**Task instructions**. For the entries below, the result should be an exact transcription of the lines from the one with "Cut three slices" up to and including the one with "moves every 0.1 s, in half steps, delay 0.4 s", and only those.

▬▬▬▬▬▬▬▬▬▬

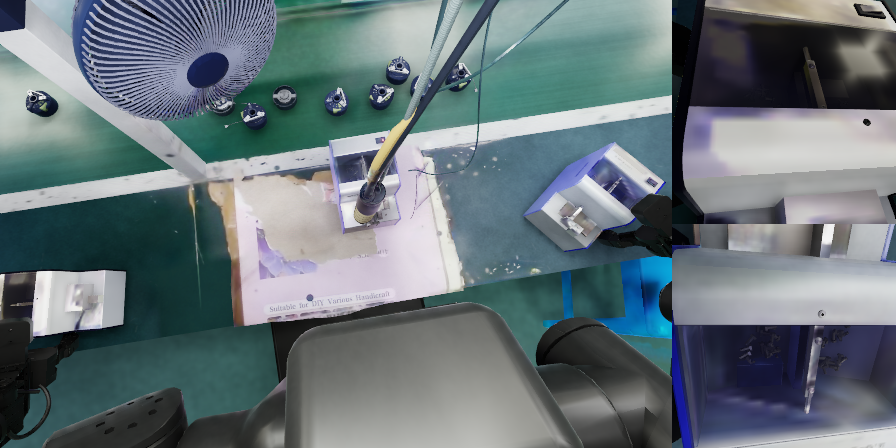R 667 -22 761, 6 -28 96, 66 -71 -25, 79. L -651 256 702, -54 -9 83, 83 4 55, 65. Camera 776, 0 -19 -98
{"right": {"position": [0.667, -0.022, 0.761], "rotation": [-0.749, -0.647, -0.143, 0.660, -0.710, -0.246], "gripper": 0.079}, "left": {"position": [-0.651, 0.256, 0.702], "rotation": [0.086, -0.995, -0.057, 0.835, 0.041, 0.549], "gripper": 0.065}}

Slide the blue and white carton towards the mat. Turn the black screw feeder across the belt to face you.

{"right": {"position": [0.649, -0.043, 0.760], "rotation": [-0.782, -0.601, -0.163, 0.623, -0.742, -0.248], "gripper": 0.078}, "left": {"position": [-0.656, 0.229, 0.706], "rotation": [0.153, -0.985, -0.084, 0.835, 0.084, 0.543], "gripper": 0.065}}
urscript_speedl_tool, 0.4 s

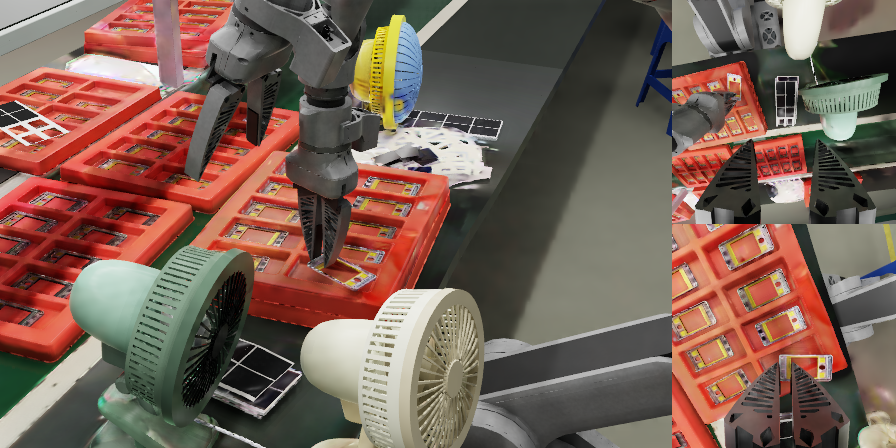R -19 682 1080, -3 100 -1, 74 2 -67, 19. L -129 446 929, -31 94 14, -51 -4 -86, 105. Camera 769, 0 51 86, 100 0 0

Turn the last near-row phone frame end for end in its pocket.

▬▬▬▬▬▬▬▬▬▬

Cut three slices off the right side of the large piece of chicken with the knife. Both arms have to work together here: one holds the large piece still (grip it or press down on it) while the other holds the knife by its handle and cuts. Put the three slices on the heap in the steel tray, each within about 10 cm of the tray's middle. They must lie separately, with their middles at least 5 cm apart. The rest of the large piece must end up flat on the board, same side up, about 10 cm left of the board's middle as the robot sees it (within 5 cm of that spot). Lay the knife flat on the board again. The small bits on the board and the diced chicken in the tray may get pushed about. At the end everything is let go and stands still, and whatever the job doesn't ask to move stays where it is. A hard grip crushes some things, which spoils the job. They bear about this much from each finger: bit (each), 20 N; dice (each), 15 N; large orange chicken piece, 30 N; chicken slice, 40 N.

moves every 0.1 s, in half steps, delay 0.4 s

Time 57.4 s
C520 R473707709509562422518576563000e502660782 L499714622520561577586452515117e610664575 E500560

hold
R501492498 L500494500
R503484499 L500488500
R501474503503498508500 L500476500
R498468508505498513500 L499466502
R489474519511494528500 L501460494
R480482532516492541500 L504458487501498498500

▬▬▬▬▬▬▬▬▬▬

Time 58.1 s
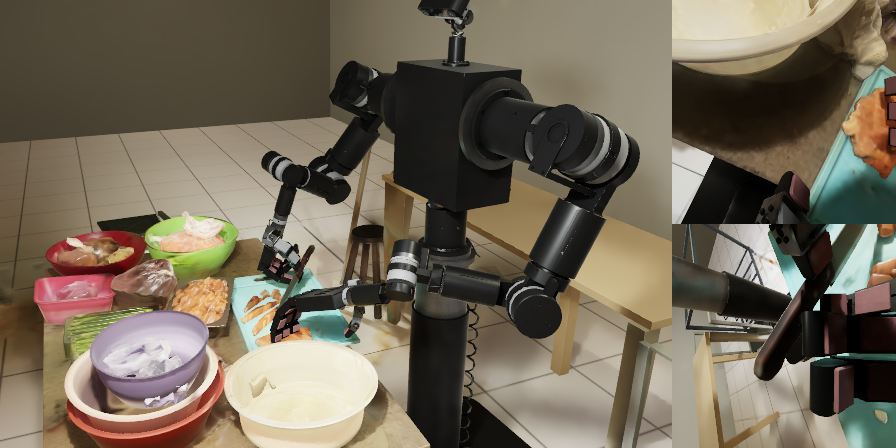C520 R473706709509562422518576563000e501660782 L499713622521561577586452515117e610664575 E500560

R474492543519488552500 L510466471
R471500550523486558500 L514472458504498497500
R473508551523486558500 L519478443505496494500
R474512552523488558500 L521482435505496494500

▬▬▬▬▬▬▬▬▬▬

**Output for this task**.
Cut three slices off the right side of the large piece of chicken with the knife. Both arms have to work together here: one holds the large piece still (grip it or press down on it) while the other holds the knife by its handle and cuts. Put the three slices on the heap in the steel tray, each within about 10 cm of the tray's middle. They must lie separately, with their middles at least 5 cm apart. The rest of the large piece must end up flat on the board, same side up, about 10 cm left of the board's middle as the robot sees it (within 5 cm of that spot). Lay the knife flat on the board again. The small bits on the board and the diced chicken in the tray may get pushed about. At the end everything is let go and stands still, and whatever the job doesn't ask to move stays where it is. A hard grip crushes some things, which spoils the job. They bear about this much from each finger: bit (each), 20 N; dice (each), 15 N; large orange chicken piece, 30 N; chicken slice, 40 N.

moves every 0.1 s, in half steps, delay 0.4 s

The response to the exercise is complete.